The country's highest court confirmed an order by the high court in Cape Town declaring sections of the Drugs Act and Medicines Act "inconsistent with right to privacy entrenched in section 14 of the Constitution and, therefore, invalid to the extent that they make the use or possession of cannabis in private by an adult person for his or her own consumption in private a criminal offence".

This means South Africans could from Tuesday grow marijuana - more commonly known as dagga locally - in their backyard and smoke it for personal use.

Buying dagga remains illegal however.

"A purchaser of cannabis would be purchasing it from a dealer in cannabis. Therefore, if this Court were to confirm the order declaring invalid provisions that prohibit the purchase of cannabis, it would, in effect, be sanctioning dealing in cannabis. This the Court cannot do," the judgment read.
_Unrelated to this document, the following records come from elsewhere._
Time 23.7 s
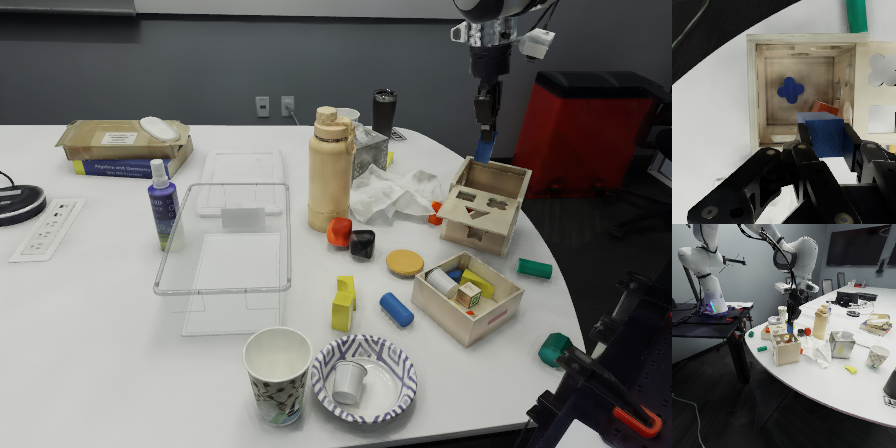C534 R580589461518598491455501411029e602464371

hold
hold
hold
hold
"Dealing in cannabis is a serious problem in this country and the prohibition of dealing in cannabis is a justifiable limitation of the right to privacy. I will, therefore, not confirm that part of the order of the High Court because we have no intention of decriminalising dealing in cannabis," the judgement read.

While the Constitutional Court order has been suspended until Parliament corrects the defects in the laws, it said police officers may in the meantime not arrest people for the personal, private use and growing of cannabis.

Last year in March, Justice Dennis Davis handed down a judgment in the Western Cape High Court that declared sections of the  Drugs and Drug Trafficking Act invalid and unconstitutional after an application brought by Rastafarian lawyer Gareth Prince, an advocate for the decriminalisation of marijuana.

Prince argued that the criminalisation of dagga use and possession was a violation of the right to equality, dignity, and freedom of religion.